Mark Brown wrote at Thursday, August 04, 2011 11:35 PM:
On Thu, Aug 04, 2011 at 08:53:34PM -0700, Stephen Warren wrote:
Well, things break. This is essentially the problem I was describing in the PATCH 0 email, just with a slightly different motivation.
There's a bunch of existing code using that idiom.
Certainly.
I suppose that an alternative here would be to simply ignore any errors from gpio_request. This might have the benefit of removing the need for the other two patches I posted in the series. However, it seems a little dirty; one benefit of the IRQ code calling gpio_request and honoring errors would be to detect when some completely unrelated code had a bug and had called gpio_request on the GPIO before. Such detection would be non-existent if we don't error out on gpio_request. Perhaps some mechanism is needed to indicate that the driver has explicitly already called gpio_request for a legitimate shared purpose, and only then ignore errors?
But it's not a bug to use a GPIO as an IRQ source, otherwise we wouldn't have gpio_to_irq() in the first place.
True, but I think there are two cases:
1) Some code legitimately uses a pin as both a GPIO and IRQ, and is fully cognizant of the fact, just like in your example -> no bug.
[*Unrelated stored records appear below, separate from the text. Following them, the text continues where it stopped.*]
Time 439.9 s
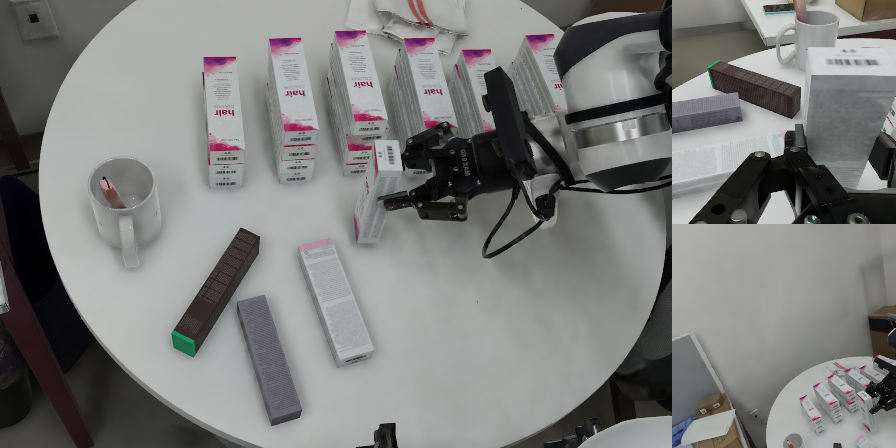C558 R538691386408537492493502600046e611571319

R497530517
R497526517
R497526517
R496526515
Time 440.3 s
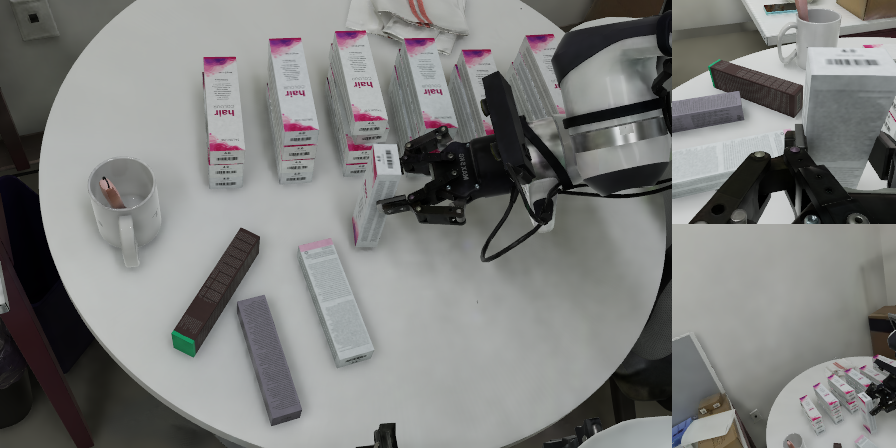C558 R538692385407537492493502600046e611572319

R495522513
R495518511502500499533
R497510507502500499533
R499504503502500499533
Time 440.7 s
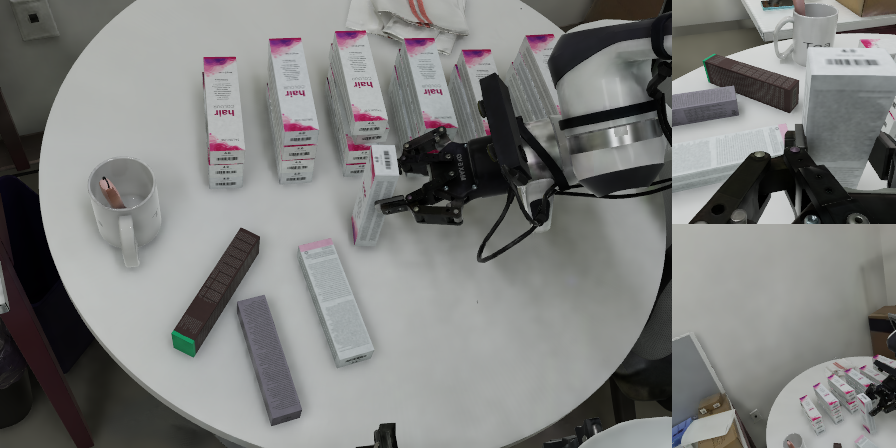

2) Two pieces of unrelated code somehow accidentally get a GPIO and IRQ number that map to the same resource, e.g. due to incorrect board files or Device Tree content. This is probably a bug, but ends up looking exactly the same as far as the IRQ code's gpio_request call failing in the patch I posted.
Feels like we need a backchannel between gpiolib and the IRQ code to do this. Or perhaps the drivers that implement this should be taking care of setting up the GPIO mode?